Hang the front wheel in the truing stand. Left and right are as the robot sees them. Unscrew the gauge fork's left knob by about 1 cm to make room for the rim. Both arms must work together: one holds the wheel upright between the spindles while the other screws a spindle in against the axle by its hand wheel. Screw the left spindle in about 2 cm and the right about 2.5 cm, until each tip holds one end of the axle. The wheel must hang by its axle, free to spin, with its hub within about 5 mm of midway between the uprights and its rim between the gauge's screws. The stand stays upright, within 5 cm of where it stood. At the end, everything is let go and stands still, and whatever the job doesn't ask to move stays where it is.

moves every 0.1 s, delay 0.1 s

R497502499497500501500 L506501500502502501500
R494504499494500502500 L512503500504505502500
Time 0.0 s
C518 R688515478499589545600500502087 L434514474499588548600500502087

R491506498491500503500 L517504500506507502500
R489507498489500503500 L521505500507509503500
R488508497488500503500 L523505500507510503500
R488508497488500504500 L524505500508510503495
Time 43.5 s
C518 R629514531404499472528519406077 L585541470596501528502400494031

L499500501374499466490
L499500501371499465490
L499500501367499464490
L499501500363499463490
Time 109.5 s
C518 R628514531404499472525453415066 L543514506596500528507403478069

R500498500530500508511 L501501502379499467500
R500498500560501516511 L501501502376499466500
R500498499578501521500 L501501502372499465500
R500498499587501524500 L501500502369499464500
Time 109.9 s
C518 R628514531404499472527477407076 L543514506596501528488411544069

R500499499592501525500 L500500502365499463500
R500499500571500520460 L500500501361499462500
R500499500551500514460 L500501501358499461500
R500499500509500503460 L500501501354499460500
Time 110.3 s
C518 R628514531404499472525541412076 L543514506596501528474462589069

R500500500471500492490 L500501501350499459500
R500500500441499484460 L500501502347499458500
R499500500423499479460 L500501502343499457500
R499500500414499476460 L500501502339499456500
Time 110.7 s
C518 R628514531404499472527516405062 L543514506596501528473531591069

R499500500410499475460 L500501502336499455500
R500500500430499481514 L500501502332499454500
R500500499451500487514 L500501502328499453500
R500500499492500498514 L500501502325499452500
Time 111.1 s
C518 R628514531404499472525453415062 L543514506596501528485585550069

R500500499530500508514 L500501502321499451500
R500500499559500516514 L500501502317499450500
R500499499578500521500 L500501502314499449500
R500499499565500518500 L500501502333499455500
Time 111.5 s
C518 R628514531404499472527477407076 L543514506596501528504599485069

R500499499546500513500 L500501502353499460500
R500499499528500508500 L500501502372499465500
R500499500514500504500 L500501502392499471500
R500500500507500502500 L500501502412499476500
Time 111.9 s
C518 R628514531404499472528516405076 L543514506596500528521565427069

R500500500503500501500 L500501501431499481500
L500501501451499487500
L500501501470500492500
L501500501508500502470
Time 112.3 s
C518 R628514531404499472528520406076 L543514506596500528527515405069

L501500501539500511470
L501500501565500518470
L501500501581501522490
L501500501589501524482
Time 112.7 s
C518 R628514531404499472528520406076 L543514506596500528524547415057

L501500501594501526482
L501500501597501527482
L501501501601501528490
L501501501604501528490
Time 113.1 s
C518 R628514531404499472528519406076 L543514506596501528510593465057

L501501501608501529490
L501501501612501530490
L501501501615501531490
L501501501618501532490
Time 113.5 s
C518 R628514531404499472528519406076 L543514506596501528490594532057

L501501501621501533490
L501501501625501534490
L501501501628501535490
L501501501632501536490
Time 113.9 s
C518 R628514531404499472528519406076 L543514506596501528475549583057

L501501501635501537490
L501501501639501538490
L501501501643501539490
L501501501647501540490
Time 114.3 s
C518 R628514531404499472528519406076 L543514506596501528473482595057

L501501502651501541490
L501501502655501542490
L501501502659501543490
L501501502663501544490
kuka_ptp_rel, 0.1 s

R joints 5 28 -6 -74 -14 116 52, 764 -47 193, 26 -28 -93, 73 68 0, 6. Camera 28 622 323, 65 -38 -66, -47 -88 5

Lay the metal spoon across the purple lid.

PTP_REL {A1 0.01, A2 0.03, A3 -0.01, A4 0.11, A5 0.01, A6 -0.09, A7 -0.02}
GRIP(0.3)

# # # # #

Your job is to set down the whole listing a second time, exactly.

Hang the front wheel in the truing stand. Left and right are as the robot sees them. Unscrew the gauge fork's left knob by about 1 cm to make room for the rim. Both arms must work together: one holds the wheel upright between the spindles while the other screws a spindle in against the axle by its hand wheel. Screw the left spindle in about 2 cm and the right about 2.5 cm, until each tip holds one end of the axle. The wheel must hang by its axle, free to spin, with its hub within about 5 mm of midway between the uprights and its rim between the gauge's screws. The stand stays upright, within 5 cm of where it stood. At the end, everything is let go and stands still, and whatever the job doesn't ask to move stays where it is.

moves every 0.1 s, delay 0.1 s

R497502499497500501500 L506501500502502501500
R494504499494500502500 L512503500504505502500
Time 0.0 s
C518 R688515478499589545600500502087 L434514474499588548600500502087

R491506498491500503500 L517504500506507502500
R489507498489500503500 L521505500507509503500
R488508497488500503500 L523505500507510503500
R488508497488500504500 L524505500508510503495
Time 43.5 s
C518 R629514531404499472528519406077 L585541470596501528502400494031

L499500501374499466490
L499500501371499465490
L499500501367499464490
L499501500363499463490
Time 109.5 s
C518 R628514531404499472525453415066 L543514506596500528507403478069

R500498500530500508511 L501501502379499467500
R500498500560501516511 L501501502376499466500
R500498499578501521500 L501501502372499465500
R500498499587501524500 L501500502369499464500
Time 109.9 s
C518 R628514531404499472527477407076 L543514506596501528488411544069

R500499499592501525500 L500500502365499463500
R500499500571500520460 L500500501361499462500
R500499500551500514460 L500501501358499461500
R500499500509500503460 L500501501354499460500
Time 110.3 s
C518 R628514531404499472525541412076 L543514506596501528474462589069

R500500500471500492490 L500501501350499459500
R500500500441499484460 L500501502347499458500
R499500500423499479460 L500501502343499457500
R499500500414499476460 L500501502339499456500
Time 110.7 s
C518 R628514531404499472527516405062 L543514506596501528473531591069

R499500500410499475460 L500501502336499455500
R500500500430499481514 L500501502332499454500
R500500499451500487514 L500501502328499453500
R500500499492500498514 L500501502325499452500
Time 111.1 s
C518 R628514531404499472525453415062 L543514506596501528485585550069

R500500499530500508514 L500501502321499451500
R500500499559500516514 L500501502317499450500
R500499499578500521500 L500501502314499449500
R500499499565500518500 L500501502333499455500
Time 111.5 s
C518 R628514531404499472527477407076 L543514506596501528504599485069

R500499499546500513500 L500501502353499460500
R500499499528500508500 L500501502372499465500
R500499500514500504500 L500501502392499471500
R500500500507500502500 L500501502412499476500
Time 111.9 s
C518 R628514531404499472528516405076 L543514506596500528521565427069

R500500500503500501500 L500501501431499481500
L500501501451499487500
L500501501470500492500
L501500501508500502470
Time 112.3 s
C518 R628514531404499472528520406076 L543514506596500528527515405069

L501500501539500511470
L501500501565500518470
L501500501581501522490
L501500501589501524482
Time 112.7 s
C518 R628514531404499472528520406076 L543514506596500528524547415057

L501500501594501526482
L501500501597501527482
L501501501601501528490
L501501501604501528490
Time 113.1 s
C518 R628514531404499472528519406076 L543514506596501528510593465057

L501501501608501529490
L501501501612501530490
L501501501615501531490
L501501501618501532490
Time 113.5 s
C518 R628514531404499472528519406076 L543514506596501528490594532057

L501501501621501533490
L501501501625501534490
L501501501628501535490
L501501501632501536490
Time 113.9 s
C518 R628514531404499472528519406076 L543514506596501528475549583057

L501501501635501537490
L501501501639501538490
L501501501643501539490
L501501501647501540490
Time 114.3 s
C518 R628514531404499472528519406076 L543514506596501528473482595057

L501501502651501541490
L501501502655501542490
L501501502659501543490
L501501502663501544490
kuka_ptp_rel, 0.1 s

R joints 5 28 -6 -74 -14 116 52, 764 -47 193, 26 -28 -93, 73 68 0, 6. Camera 28 622 323, 65 -38 -66, -47 -88 5

Lay the metal spoon across the purple lid.

PTP_REL {A1 0.01, A2 0.03, A3 -0.01, A4 0.11, A5 0.01, A6 -0.09, A7 -0.02}
GRIP(0.3)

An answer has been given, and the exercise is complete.